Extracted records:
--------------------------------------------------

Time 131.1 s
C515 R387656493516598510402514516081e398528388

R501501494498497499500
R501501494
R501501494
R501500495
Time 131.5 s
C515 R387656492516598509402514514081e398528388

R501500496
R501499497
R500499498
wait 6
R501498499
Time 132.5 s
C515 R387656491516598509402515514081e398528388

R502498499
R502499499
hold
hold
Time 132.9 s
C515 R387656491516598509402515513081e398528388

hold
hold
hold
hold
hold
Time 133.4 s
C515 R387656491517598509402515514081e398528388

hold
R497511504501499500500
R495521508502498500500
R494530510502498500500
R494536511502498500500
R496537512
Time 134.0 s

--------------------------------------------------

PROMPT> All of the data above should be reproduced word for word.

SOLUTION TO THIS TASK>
Time 131.1 s
C515 R387656493516598510402514516081e398528388

R501501494498497499500
R501501494
R501501494
R501500495
Time 131.5 s
C515 R387656492516598509402514514081e398528388

R501500496
R501499497
R500499498
wait 6
R501498499
Time 132.5 s
C515 R387656491516598509402515514081e398528388

R502498499
R502499499
hold
hold
Time 132.9 s
C515 R387656491516598509402515513081e398528388

hold
hold
hold
hold
hold
Time 133.4 s
C515 R387656491517598509402515514081e398528388

hold
R497511504501499500500
R495521508502498500500
R494530510502498500500
R494536511502498500500
R496537512
Time 134.0 s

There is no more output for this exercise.